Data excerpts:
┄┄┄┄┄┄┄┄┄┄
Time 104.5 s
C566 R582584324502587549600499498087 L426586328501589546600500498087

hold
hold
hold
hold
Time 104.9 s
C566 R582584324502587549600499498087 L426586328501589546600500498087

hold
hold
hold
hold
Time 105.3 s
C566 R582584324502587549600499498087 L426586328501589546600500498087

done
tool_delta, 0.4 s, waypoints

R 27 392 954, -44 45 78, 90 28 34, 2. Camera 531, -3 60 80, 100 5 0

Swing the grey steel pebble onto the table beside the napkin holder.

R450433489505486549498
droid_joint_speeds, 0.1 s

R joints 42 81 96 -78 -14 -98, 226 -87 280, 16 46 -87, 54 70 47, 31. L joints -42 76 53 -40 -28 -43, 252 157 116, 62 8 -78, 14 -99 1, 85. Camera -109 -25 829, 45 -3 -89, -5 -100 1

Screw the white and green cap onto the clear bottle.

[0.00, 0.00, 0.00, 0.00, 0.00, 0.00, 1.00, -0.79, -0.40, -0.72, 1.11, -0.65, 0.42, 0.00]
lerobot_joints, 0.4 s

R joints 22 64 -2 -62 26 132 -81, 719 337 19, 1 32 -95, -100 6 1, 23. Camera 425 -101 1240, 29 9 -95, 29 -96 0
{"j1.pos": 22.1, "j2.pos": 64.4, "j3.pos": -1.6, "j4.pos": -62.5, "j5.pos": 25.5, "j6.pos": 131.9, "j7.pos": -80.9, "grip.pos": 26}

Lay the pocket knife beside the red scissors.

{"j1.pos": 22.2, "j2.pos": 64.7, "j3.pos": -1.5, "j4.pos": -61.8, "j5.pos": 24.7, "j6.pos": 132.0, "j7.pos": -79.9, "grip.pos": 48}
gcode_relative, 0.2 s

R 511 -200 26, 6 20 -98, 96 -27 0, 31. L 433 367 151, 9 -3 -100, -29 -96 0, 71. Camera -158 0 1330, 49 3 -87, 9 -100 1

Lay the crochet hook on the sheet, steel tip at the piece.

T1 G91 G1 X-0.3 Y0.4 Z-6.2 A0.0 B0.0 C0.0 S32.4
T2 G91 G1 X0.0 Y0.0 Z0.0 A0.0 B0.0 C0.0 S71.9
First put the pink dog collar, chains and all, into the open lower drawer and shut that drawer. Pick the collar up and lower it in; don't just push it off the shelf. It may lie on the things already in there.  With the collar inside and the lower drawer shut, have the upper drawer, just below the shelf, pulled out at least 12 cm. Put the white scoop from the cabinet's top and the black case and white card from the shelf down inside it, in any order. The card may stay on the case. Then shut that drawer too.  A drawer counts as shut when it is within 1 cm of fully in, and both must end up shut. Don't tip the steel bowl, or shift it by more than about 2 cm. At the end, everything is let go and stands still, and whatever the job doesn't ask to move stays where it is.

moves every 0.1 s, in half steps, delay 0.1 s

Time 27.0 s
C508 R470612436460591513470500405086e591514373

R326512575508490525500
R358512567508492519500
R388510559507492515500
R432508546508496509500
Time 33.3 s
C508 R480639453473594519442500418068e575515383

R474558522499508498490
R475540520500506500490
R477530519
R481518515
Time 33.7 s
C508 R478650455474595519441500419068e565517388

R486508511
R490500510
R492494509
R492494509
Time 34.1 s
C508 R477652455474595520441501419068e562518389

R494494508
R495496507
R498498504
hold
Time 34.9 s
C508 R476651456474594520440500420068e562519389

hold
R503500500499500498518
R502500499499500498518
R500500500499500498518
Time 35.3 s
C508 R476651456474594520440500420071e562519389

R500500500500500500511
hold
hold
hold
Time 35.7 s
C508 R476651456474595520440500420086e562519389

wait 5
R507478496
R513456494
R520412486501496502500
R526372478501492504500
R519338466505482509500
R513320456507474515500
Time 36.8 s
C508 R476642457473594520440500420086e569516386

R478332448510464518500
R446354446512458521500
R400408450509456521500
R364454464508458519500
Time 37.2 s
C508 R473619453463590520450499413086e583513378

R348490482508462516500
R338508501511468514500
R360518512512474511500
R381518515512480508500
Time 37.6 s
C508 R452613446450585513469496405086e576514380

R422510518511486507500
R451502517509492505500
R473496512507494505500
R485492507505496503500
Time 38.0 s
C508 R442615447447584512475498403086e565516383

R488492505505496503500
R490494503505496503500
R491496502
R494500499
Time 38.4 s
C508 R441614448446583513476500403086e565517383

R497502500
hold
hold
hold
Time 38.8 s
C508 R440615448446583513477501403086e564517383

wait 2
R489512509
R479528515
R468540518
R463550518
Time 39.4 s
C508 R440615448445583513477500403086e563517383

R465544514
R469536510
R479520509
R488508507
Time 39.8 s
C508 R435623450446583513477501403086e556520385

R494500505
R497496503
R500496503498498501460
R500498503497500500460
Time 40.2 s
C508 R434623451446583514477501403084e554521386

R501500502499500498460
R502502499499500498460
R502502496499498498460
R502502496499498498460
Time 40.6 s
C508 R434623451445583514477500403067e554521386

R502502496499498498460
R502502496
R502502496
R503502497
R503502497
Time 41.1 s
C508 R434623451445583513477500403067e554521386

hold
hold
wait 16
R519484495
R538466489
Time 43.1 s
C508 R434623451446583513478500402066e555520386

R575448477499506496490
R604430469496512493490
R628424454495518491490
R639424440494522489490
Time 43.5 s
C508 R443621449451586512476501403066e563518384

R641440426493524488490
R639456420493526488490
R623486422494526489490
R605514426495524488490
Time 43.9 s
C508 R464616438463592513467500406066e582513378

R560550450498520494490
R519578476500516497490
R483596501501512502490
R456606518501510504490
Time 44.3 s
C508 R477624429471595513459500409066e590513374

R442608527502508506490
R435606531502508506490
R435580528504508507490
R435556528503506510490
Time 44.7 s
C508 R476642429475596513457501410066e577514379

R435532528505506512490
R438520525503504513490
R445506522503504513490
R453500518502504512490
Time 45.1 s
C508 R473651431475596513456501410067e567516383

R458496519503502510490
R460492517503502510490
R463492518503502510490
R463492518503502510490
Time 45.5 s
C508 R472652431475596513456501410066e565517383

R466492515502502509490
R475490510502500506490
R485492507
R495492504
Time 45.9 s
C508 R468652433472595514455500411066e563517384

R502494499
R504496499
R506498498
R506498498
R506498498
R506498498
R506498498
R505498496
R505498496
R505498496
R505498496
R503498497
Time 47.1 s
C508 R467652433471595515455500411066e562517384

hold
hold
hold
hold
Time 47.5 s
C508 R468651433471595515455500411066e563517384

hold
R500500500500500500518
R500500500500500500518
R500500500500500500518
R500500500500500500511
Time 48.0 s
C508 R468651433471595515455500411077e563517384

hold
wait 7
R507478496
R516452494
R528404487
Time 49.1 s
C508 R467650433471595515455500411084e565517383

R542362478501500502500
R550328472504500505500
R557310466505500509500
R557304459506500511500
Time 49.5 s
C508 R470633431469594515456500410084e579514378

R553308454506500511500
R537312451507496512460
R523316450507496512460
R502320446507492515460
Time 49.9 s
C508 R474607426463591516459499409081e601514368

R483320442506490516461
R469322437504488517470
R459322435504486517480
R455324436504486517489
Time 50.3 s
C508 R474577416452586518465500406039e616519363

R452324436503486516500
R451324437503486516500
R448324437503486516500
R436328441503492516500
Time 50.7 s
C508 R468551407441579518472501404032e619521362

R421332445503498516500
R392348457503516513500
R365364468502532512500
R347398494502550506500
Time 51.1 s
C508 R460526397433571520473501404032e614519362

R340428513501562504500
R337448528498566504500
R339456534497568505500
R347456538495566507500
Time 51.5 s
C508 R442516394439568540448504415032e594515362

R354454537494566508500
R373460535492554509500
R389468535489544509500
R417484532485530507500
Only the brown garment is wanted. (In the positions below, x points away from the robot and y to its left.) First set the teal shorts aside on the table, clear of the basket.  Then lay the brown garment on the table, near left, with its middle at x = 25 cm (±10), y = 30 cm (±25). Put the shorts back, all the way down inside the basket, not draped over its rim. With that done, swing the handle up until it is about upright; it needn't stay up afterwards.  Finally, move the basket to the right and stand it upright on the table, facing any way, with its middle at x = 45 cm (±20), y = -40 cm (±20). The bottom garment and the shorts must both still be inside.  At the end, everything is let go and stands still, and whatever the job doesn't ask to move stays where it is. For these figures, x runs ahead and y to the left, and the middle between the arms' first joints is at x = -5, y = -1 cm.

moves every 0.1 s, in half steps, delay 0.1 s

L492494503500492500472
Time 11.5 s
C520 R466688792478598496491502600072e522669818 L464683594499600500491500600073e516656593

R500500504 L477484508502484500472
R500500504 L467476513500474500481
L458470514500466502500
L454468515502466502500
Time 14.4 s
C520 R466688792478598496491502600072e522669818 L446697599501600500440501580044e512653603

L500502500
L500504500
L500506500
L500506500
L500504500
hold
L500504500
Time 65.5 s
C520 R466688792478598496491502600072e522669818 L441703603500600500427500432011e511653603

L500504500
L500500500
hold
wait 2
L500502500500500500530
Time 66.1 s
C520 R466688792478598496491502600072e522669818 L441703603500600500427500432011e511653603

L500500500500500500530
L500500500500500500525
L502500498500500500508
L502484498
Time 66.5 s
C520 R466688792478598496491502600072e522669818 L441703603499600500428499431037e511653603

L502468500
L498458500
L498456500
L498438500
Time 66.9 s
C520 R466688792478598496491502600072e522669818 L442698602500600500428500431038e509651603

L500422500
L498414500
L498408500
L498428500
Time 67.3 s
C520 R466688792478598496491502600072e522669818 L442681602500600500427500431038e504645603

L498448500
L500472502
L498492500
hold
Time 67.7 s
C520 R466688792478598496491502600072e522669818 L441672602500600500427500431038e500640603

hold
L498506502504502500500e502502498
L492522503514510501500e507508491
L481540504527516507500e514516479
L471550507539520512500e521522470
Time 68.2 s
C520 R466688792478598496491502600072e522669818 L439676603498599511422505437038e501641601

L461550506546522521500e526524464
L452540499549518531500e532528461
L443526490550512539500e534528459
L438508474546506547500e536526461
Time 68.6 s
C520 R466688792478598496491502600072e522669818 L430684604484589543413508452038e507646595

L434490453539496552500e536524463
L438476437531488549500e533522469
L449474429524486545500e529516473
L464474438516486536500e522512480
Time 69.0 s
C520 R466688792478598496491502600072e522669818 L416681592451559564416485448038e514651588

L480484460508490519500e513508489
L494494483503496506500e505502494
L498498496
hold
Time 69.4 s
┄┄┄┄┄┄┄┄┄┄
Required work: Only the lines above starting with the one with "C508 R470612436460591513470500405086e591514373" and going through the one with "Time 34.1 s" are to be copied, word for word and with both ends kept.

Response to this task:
C508 R470612436460591513470500405086e591514373

R326512575508490525500
R358512567508492519500
R388510559507492515500
R432508546508496509500
Time 33.3 s
C508 R480639453473594519442500418068e575515383

R474558522499508498490
R475540520500506500490
R477530519
R481518515
Time 33.7 s
C508 R478650455474595519441500419068e565517388

R486508511
R490500510
R492494509
R492494509
Time 34.1 s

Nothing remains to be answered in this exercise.